A rate of convergence result for the largest eigenvalue of complex white Wishart matrices. (English) Zbl 1108.62014

Summary: It has been recently shown that if \(X\) is an \(n\times N\) matrix whose entries are i.i.d. standard complex Gaussian and \(l_1\) is the largest eigenvalue of \(X^*X\), there exist sequences \(m_{n,N}\) and \(s_{n,N}\) such that \((l_1-m_{n,N})/s_{n,N}\) converges in distribution to \(W_2\), the Tracy-Widom law appearing in the study of the Gaussian unitary ensemble [see C. A. Tracy and H. Widom, Commun. Math. Phys. 159, 151–174 (1994; Zbl 0789.35152); J. Stat. Phys. 92, No. 5–6, 809–835 (1998; Zbl 0942.60099)]. This probability law has a density which is known and computable. The cumulative distribution function of \(W_2\) is denoted \(F_2\).
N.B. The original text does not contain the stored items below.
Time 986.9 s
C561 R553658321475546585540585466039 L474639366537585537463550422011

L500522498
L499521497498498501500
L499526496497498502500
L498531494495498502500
We show that, under the assumption that \(n/N\to\gamma\in (0,\infty)\), we can find a function \(M\), continuous and nonincreasing, and sequences \(\widetilde{\mu}_{n,N}\) and \(\widetilde{\sigma}_{n,N}\) such that, for all real \(s_0\), there exists an integer \(N(s_0,\gamma)\) for which, if \((n\wedge N)\geq N(s_0,\gamma)\), we have, with \(l_{n,N}= (l_1- \widetilde{\mu}_{n,N})/ \widetilde{\sigma}_{n,N}\), \[ \forall s\geq s_0, \quad (n\wedge N)^{2/3} |P(l_{n,N}\leq s)- F_2(s)|\leq M(s_0) \exp(-s). \] The surprisingly good \(2/3\) rate and qualitative properties of the bounding function help explain the fact that the limiting distribution \(W_2\) is a good approximation to the empirical distribution of \(l_{n,N}\) in simulations, an important fact from the point of view of (e.g., statistical) applications.


62E20 Asymptotic distribution theory in statistics
60F05 Central limit and other weak theorems
15B52 Random matrices (algebraic aspects)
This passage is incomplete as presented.